Differences in FRET “efficiency” can be a result of either a change in the number of interacting molecules or differences in the inter-molecular proximity at specific cellular locations. However, FLIM can distinguish between these two possibilities (supplemental Fig. 3), allowing control for any interference from unlabeled SNAREs, which would ordinarily go undetected. First, we quantified the proportion of interacting molecules within every diffraction-limited cluster (containing 30–70 SNARE molecules each) in an image. This is described by a single distribution (Fig. 2c, left panel) and is further emphasized by an image showing spatial uniformity of this measurement (Fig. 2c, right panel). Therefore, differences in the number of interacting molecules between clusters cannot account for the observed spatial variations. Next, we analyzed the fluorescence lifetime component derived from only the proportion of interacting molecules within clusters. This revealed two distinct populations, for simplicity here termed state 1 and state 2 (Fig. 2d, left panel). Importantly, not only do these two states possess different molecular conformations, they are also spatially segregated on the plasma membrane into distinct clusters where one of the two forms predominates (Fig. 2d, right panel).
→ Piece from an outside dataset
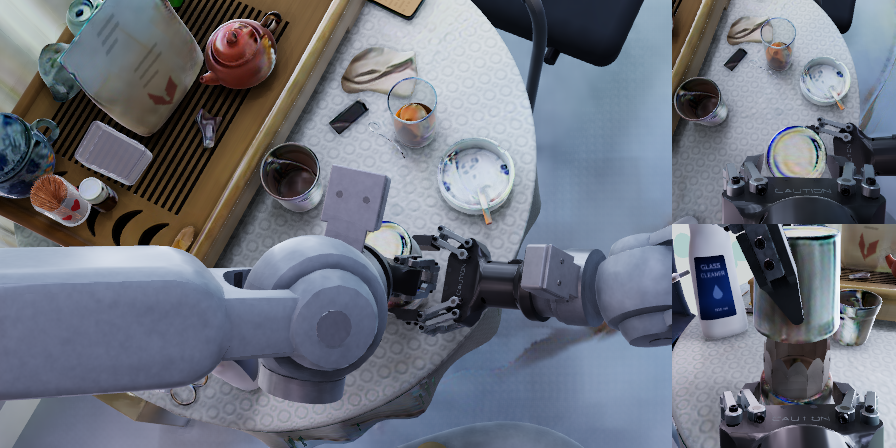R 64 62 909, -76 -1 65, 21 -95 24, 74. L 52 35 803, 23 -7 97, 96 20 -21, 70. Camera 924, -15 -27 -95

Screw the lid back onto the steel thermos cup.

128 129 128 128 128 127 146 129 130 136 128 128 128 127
Distinct Heterodimer Conformations Are Due to Differential Engagement of SNAP-25

To gain structural insights into the two observed t-SNARE heterodimer states, we took advantage of the thorough biochemical and structural understanding of SNARE proteins. Recent work suggested that the t-SNAREs can exist in different conformational forms in vitro (28), where one form corresponded to a parallel three-helical bundle, whereas a second major form was shown to have the second SNAP-25 helix dissociated. We therefore tested whether these forms could account for the two states we observe in intact cells. We employed another mutant of SNAP-25 to mimic the cleavage product of botulinum neurotoxin serotype E (BoNT/E); this specific cleavage of SNAP-25 (removing the 25 C-terminal amino acids) is known to disrupt t-SNARE interactions (4) and abolish exocytosis (29). This mutant maintained micro-patterns morphologically indistinguishable from full-length SNAP-25; however, state 2 (the three helical bundle) was reduced to undetectable levels (Fig. 3a). To further understand this, a mutant SNAP-25, where the entire second SNARE helix was deleted (SNAP-25-(1–121)), still formed clusters at the plasma membrane (Fig. 3b). Importantly, however, the heterodimer conformation was now uniform across the membrane, with the complete loss of state 2 (Fig. 3b). These findings indicate that the first SNARE helix of SNAP-25 is sufficient to initiate the interaction with syntaxin1a but that state 2 relies on the second SNARE helix of SNAP-25 to be present in the heterodimer complex. A previously reported substitution in SNAP-25 (G43D), a mutation in this first helix, was proposed to prevent the formation of a four helical bundle containing two SNARE helices from syntaxin and two N-terminal SNARE helices of SNAP-25 (30). We re-examined the effect of this mutation on the interaction between full-length SNAP-25 with syntaxin in vitro; in all assays, we found little or no significant effects (supplemental Fig. 5). We conclude that the heterodimer states we observe represent two different conformations of the t-SNARE heterodimer resulting from a differential engagement of the second SNARE helix of SNAP-25.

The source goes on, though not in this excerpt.